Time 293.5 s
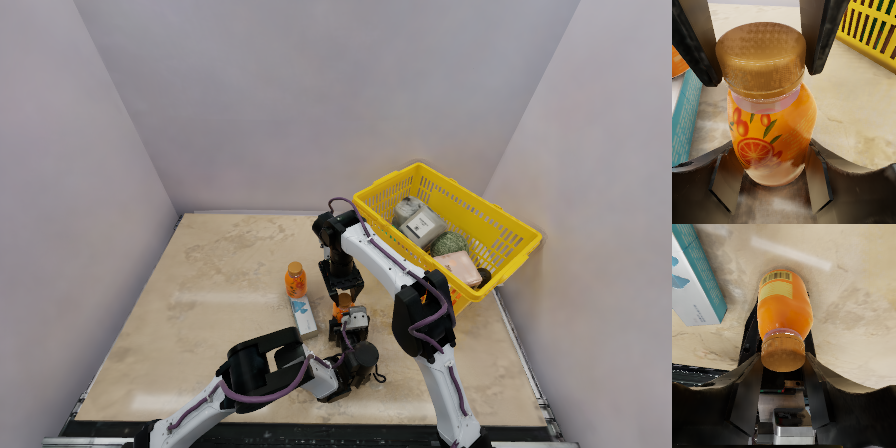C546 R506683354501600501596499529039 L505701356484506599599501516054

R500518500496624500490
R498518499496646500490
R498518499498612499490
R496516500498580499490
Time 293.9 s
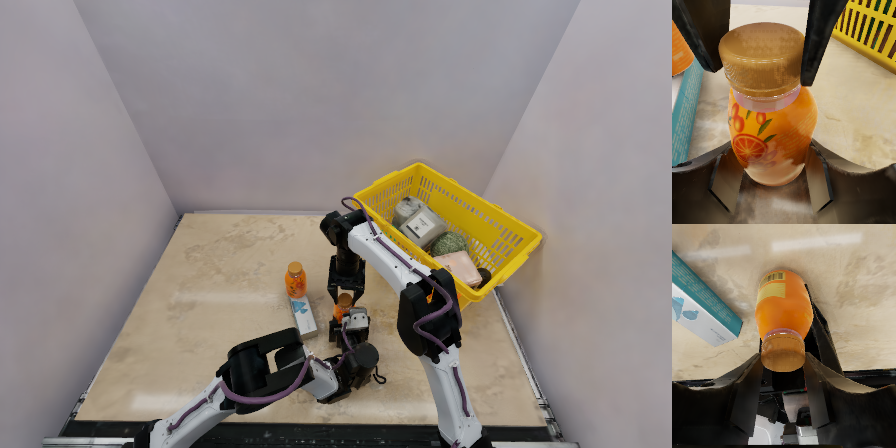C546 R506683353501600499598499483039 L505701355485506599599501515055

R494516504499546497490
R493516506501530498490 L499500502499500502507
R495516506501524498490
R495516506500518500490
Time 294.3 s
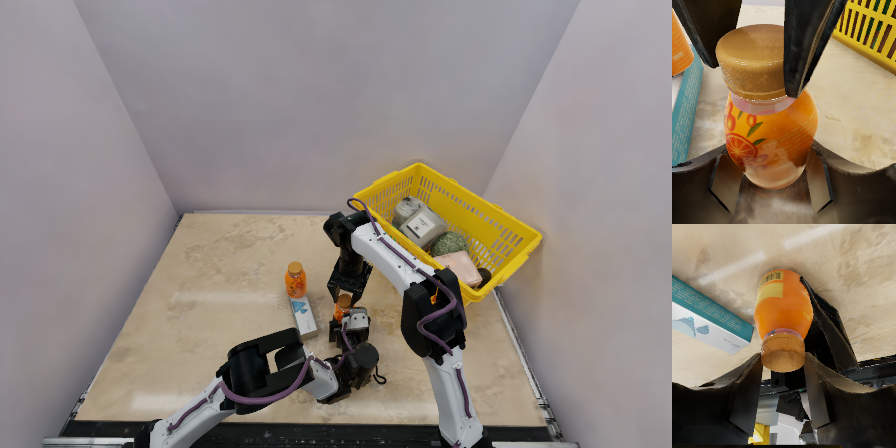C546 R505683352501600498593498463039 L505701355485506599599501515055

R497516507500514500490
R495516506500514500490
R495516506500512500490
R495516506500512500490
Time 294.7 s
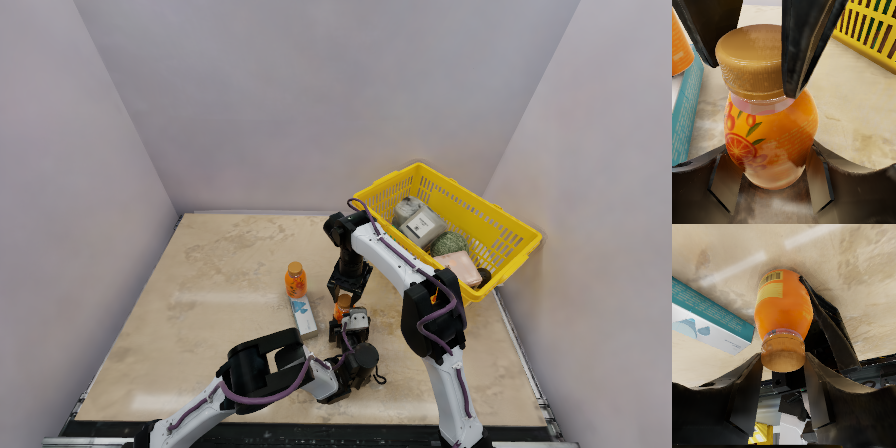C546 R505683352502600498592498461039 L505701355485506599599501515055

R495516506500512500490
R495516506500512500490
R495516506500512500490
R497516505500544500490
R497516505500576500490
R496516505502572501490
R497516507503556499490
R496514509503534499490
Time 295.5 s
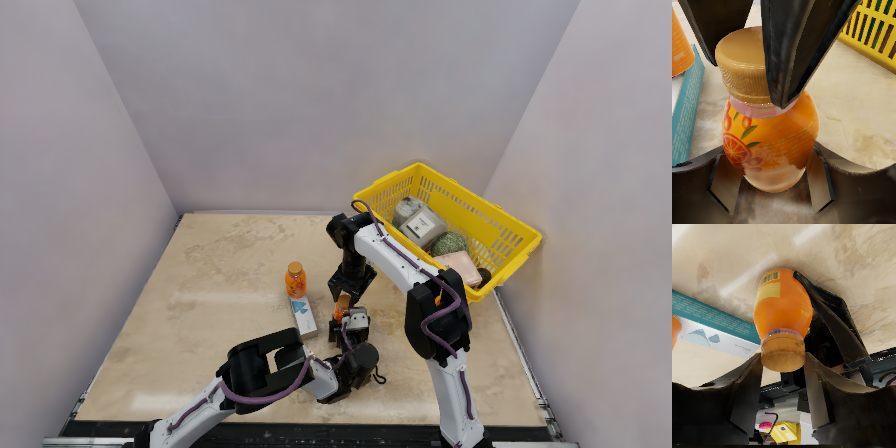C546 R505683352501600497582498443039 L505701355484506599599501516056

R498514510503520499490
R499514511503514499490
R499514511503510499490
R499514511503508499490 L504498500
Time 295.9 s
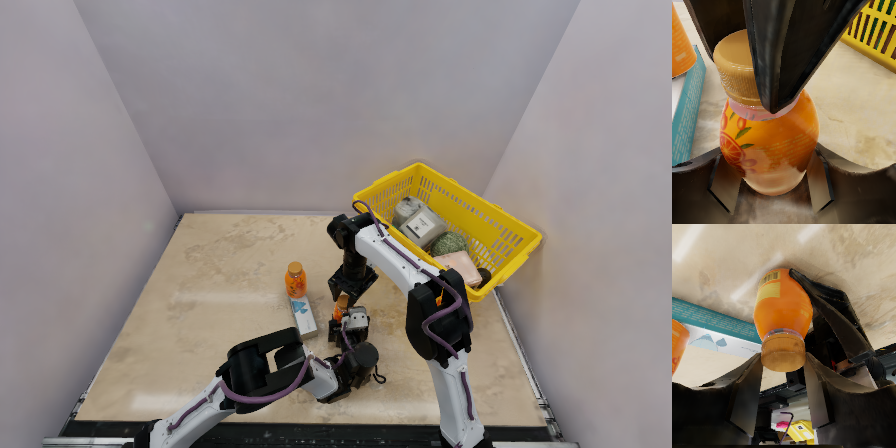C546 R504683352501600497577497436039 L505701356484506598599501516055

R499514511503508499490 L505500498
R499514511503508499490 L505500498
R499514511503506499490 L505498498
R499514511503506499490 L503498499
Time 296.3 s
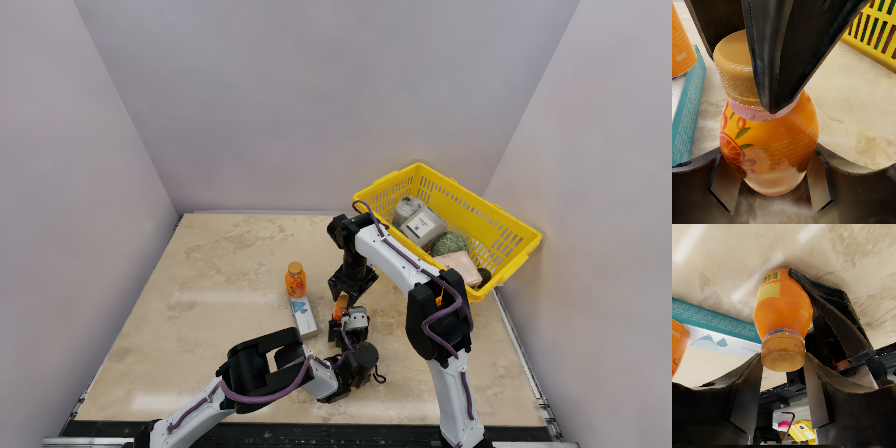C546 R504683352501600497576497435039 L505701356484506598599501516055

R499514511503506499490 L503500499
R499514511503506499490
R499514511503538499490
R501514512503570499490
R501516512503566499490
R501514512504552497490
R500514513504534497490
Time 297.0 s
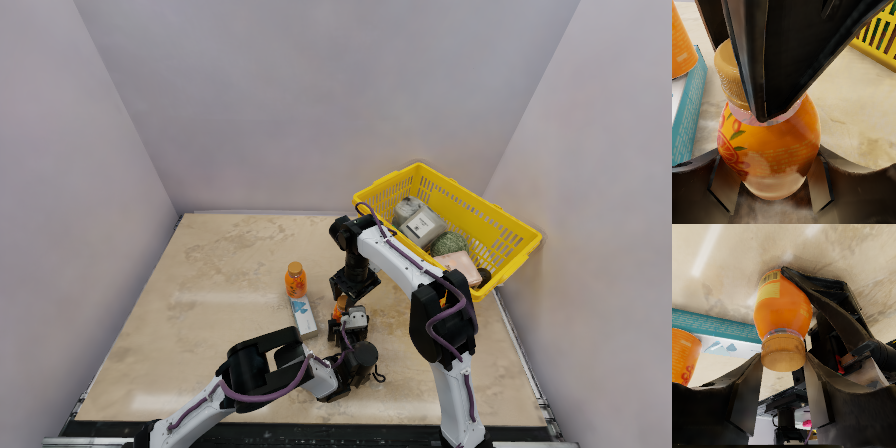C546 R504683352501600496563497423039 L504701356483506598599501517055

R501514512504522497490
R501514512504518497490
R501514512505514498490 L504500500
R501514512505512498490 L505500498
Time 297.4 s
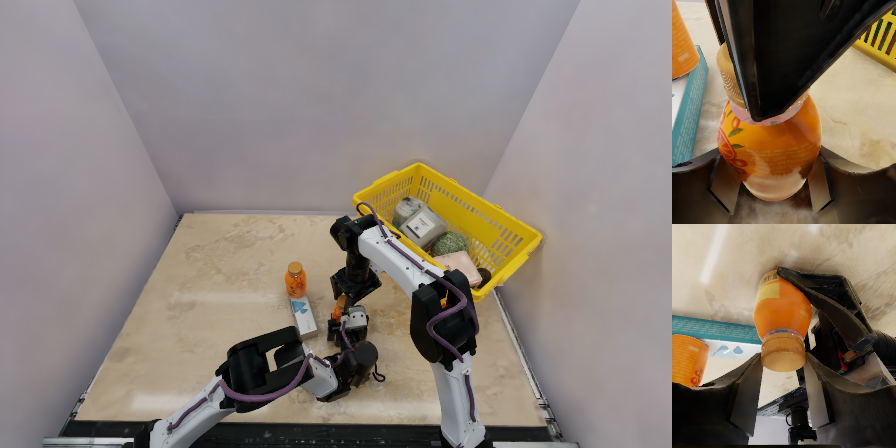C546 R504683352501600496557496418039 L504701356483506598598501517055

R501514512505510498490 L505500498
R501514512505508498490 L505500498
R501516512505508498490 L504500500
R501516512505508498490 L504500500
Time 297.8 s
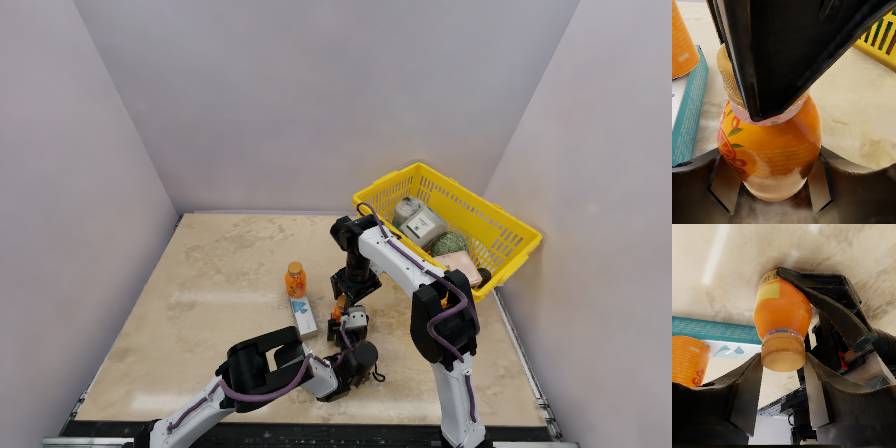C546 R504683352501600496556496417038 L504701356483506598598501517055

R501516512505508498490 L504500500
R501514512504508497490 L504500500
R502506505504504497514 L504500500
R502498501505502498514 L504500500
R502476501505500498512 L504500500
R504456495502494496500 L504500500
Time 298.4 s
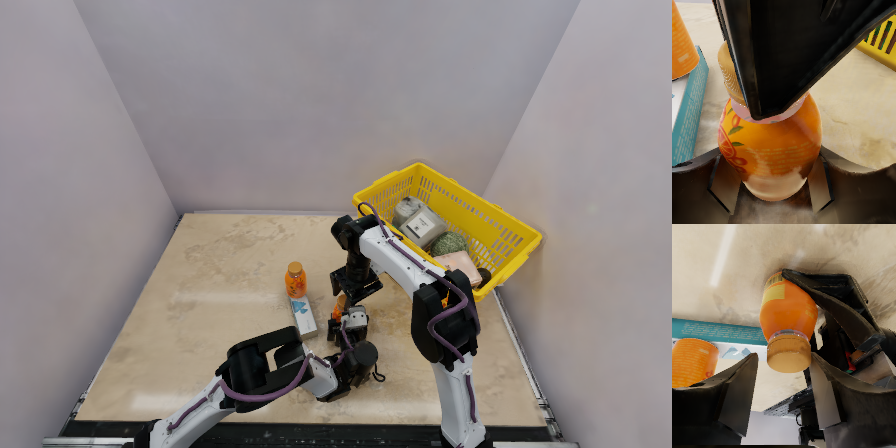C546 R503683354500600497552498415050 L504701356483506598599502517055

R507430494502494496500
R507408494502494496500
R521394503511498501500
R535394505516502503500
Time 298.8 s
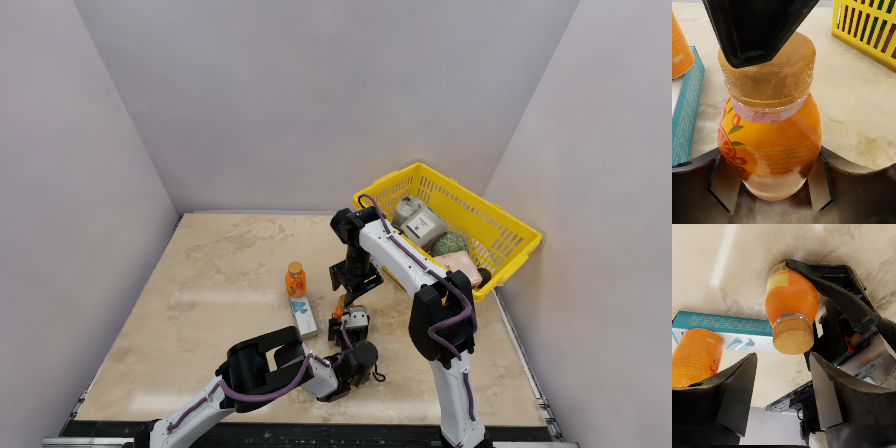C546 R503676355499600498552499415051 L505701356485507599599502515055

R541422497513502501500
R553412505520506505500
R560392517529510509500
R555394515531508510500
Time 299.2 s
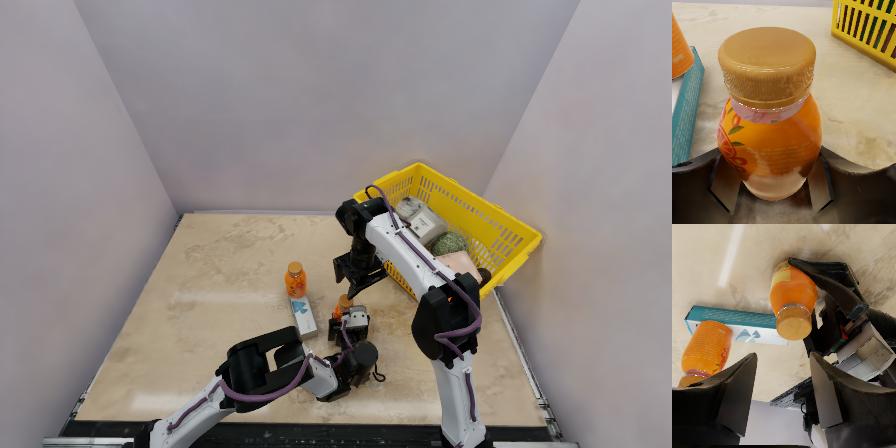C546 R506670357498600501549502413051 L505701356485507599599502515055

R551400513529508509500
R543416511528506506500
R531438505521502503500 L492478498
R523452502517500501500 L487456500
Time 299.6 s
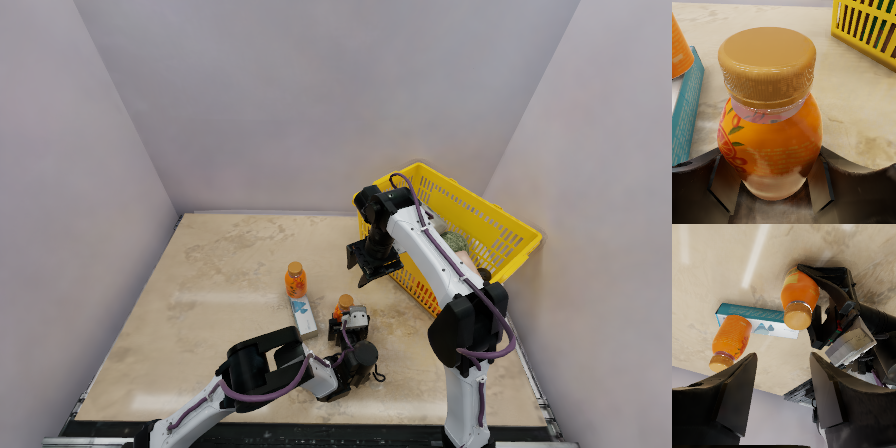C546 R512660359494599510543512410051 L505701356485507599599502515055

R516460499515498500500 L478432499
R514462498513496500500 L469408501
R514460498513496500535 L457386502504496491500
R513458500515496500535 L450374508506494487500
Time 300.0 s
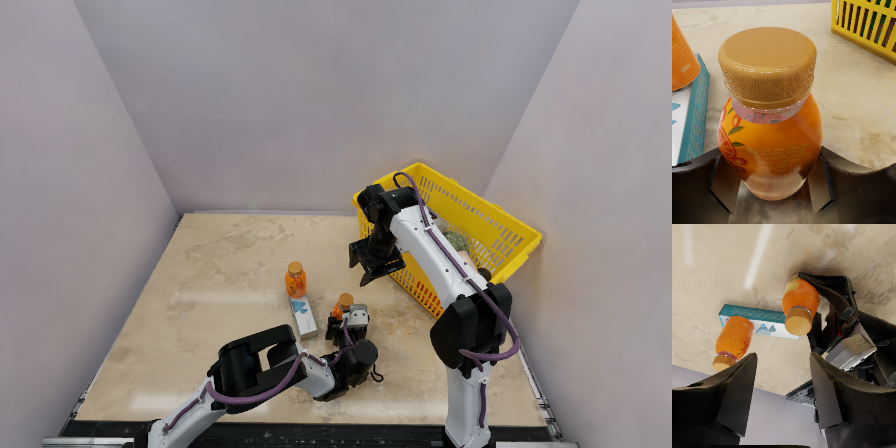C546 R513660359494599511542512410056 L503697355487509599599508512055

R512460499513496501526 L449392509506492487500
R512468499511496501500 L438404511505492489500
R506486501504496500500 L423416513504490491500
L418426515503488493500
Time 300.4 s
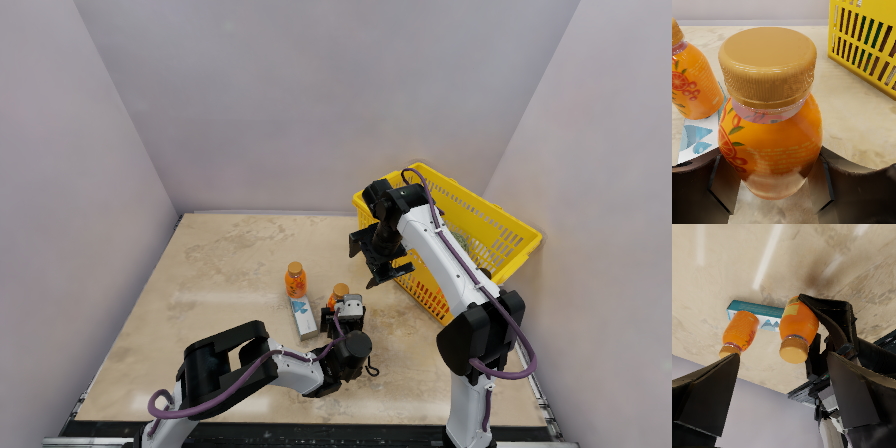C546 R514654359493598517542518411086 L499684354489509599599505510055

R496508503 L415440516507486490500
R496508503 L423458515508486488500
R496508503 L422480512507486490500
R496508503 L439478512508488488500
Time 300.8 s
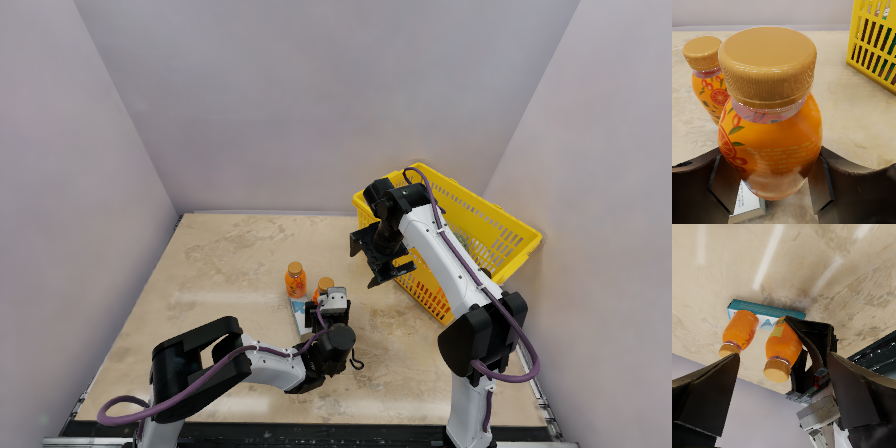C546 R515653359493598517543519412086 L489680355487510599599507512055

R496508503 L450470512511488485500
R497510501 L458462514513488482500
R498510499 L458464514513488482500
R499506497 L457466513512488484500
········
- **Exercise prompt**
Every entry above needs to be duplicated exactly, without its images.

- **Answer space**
Time 293.5 s
C546 R506683354501600501596499529039 L505701356484506599599501516054

R500518500496624500490
R498518499496646500490
R498518499498612499490
R496516500498580499490
Time 293.9 s
C546 R506683353501600499598499483039 L505701355485506599599501515055

R494516504499546497490
R493516506501530498490 L499500502499500502507
R495516506501524498490
R495516506500518500490
Time 294.3 s
C546 R505683352501600498593498463039 L505701355485506599599501515055

R497516507500514500490
R495516506500514500490
R495516506500512500490
R495516506500512500490
Time 294.7 s
C546 R505683352502600498592498461039 L505701355485506599599501515055

R495516506500512500490
R495516506500512500490
R495516506500512500490
R497516505500544500490
R497516505500576500490
R496516505502572501490
R497516507503556499490
R496514509503534499490
Time 295.5 s
C546 R505683352501600497582498443039 L505701355484506599599501516056

R498514510503520499490
R499514511503514499490
R499514511503510499490
R499514511503508499490 L504498500
Time 295.9 s
C546 R504683352501600497577497436039 L505701356484506598599501516055

R499514511503508499490 L505500498
R499514511503508499490 L505500498
R499514511503506499490 L505498498
R499514511503506499490 L503498499
Time 296.3 s
C546 R504683352501600497576497435039 L505701356484506598599501516055

R499514511503506499490 L503500499
R499514511503506499490
R499514511503538499490
R501514512503570499490
R501516512503566499490
R501514512504552497490
R500514513504534497490
Time 297.0 s
C546 R504683352501600496563497423039 L504701356483506598599501517055

R501514512504522497490
R501514512504518497490
R501514512505514498490 L504500500
R501514512505512498490 L505500498
Time 297.4 s
C546 R504683352501600496557496418039 L504701356483506598598501517055

R501514512505510498490 L505500498
R501514512505508498490 L505500498
R501516512505508498490 L504500500
R501516512505508498490 L504500500
Time 297.8 s
C546 R504683352501600496556496417038 L504701356483506598598501517055

R501516512505508498490 L504500500
R501514512504508497490 L504500500
R502506505504504497514 L504500500
R502498501505502498514 L504500500
R502476501505500498512 L504500500
R504456495502494496500 L504500500
Time 298.4 s
C546 R503683354500600497552498415050 L504701356483506598599502517055

R507430494502494496500
R507408494502494496500
R521394503511498501500
R535394505516502503500
Time 298.8 s
C546 R503676355499600498552499415051 L505701356485507599599502515055

R541422497513502501500
R553412505520506505500
R560392517529510509500
R555394515531508510500
Time 299.2 s
C546 R506670357498600501549502413051 L505701356485507599599502515055

R551400513529508509500
R543416511528506506500
R531438505521502503500 L492478498
R523452502517500501500 L487456500
Time 299.6 s
C546 R512660359494599510543512410051 L505701356485507599599502515055

R516460499515498500500 L478432499
R514462498513496500500 L469408501
R514460498513496500535 L457386502504496491500
R513458500515496500535 L450374508506494487500
Time 300.0 s
C546 R513660359494599511542512410056 L503697355487509599599508512055

R512460499513496501526 L449392509506492487500
R512468499511496501500 L438404511505492489500
R506486501504496500500 L423416513504490491500
L418426515503488493500
Time 300.4 s
C546 R514654359493598517542518411086 L499684354489509599599505510055

R496508503 L415440516507486490500
R496508503 L423458515508486488500
R496508503 L422480512507486490500
R496508503 L439478512508488488500
Time 300.8 s
C546 R515653359493598517543519412086 L489680355487510599599507512055

R496508503 L450470512511488485500
R497510501 L458462514513488482500
R498510499 L458464514513488482500
R499506497 L457466513512488484500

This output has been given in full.